Kondisi ini terjadi jika perusahaan melanggar perjanjian pinjaman. Perusahaan yang mengalami technical default tidak selalu mengarah pada kondisi pailit, karena perusahaan tetap dapat melanjutkan kegiatan operasionalnya bila perusahaan melakukan negosiasi kembali dengan kreditor.

b. Payment Default

Perusahaan dinyatakan berada dalam kondisi payment default jika perusahaan gagal memenuhi kewajiban membayar bunga ataupun pokok pinjaman. Kegagalan disini tidak selalu berarti bahwa perusahaan tidak mampu membayar hutangnya, tetapi mungkin saja karena perusahaan tersebut terlambat membayar kewajibannya yang telah jatuh tempo, walaupun hanya satu hari saja. Jika dalam perjanjian hutang dilengkapi dengan perjanjian grace period, maka kondisi payment default terjadi setelah masa grace period tersebut berakhir.

4. Insolvent

Perusahaan dikatakan dalam kondisi insolvent jika perusahaan tidak mampu memenuhi kewajiban jangka pendeknya disebabkan kekurangan likuiditas atau perusahaan tidak mapu memperoleh laba bersih (menderita kerugian). 5. Bankruptcy

Perusahaan yang pailit memiliki modal (equity) yang negatif, ini berarti klaim dari kreditor tidak akan dapat dipenuhi kecuali asset perusahaan telah dapat di likuidasi (dijual) dengan nilai lebih tinggi dari pada nilai bukunya. Perusahaan dinyatakan legal bankruptcy apabila perusahaan telah membuat pernyataan pailit berdasarkan hukum kepailitan yang berlaku. Hal ini dimaksud untuk dapat melepaskan diri dari kewajibannya kepada kreditor. Pernyataan pailit tersebut mempunyai arti bahwa perusahaan tidak mempunyai kemampuan untuk membayar hutang pada waktu tertentu dimasa datang.

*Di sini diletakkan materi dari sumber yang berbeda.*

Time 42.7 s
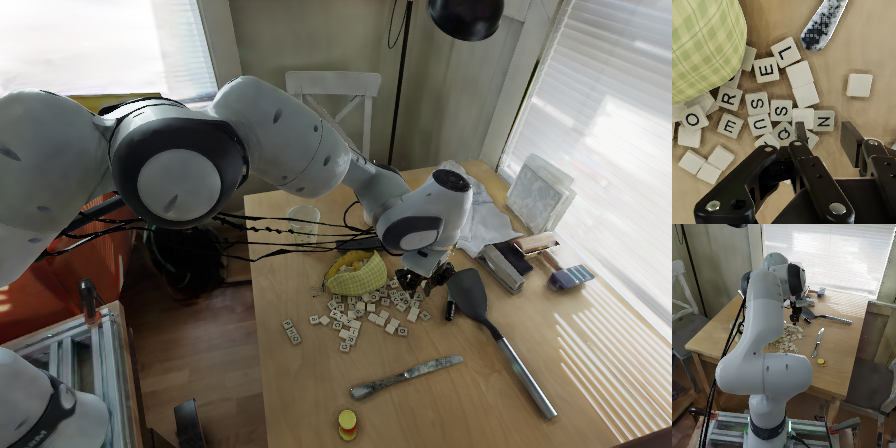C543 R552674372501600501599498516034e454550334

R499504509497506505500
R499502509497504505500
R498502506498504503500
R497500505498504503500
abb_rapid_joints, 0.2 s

Secara umum kepailitan perusahaan dapat disebabkan antara lain :

a. Ketidakmampuan memperoleh pendapatan (revenue) yang cukup untuk mentup biaya operasional perusahaan.

b. Ketidakmampuan perusahaan mempertahankan tingkat biaya yang lebih rendah daripada pendapatan.

c. Kegagalan perusahaan mempertahankan tingkat minimal kondisi keuangan yang diperlukan untuk membiayai operasi perusahaan.

Ketidakmampuan dan kegagalan ini dapat dikatakan merupakan refleksi dari inkompetensi manajemen dalam mengoperasikan perusahaan menghadapi lingkungan eksternal perusahaan. Menurut Mamduh M Hanafi dan Abdul Halim (2007:270), variabel yang menunjukkan perusahaan yang bangkrut yaitu :

a. Tingkat return (rate of return). Perusahaan yang bangkrut mempunyai tingkat return yang lebih rendah.

b. Penggunaan hutang. Perusahaan yang bangkrut menggunakan hutang yang lebih tinggi.

c. Perlindungan terhadap biaya tetap (fixed payment coverage). Perusahaan yang bangkrut tidak mempunyai perlindungan terhadap biaya yang lebih kecil.

Menurut Martina dalam Journal Of Accounting Vol. 1, Nomor 2 (2012:2) hal ini disebabkan karena kurangnya pengawasan independen yang dilakukan komite audit atas proses laporan keuangan, memberikan pengawasan independen serta proses risiko dan kontrol atas laporan keuangan dan melaksanakan pengawasan independen atas proses tata kelola perusahaan. Karena praktik corporate governance yang baik mampu meningkatkan kinerja finansial perusahaan dan meminimalkan resiko financial distress.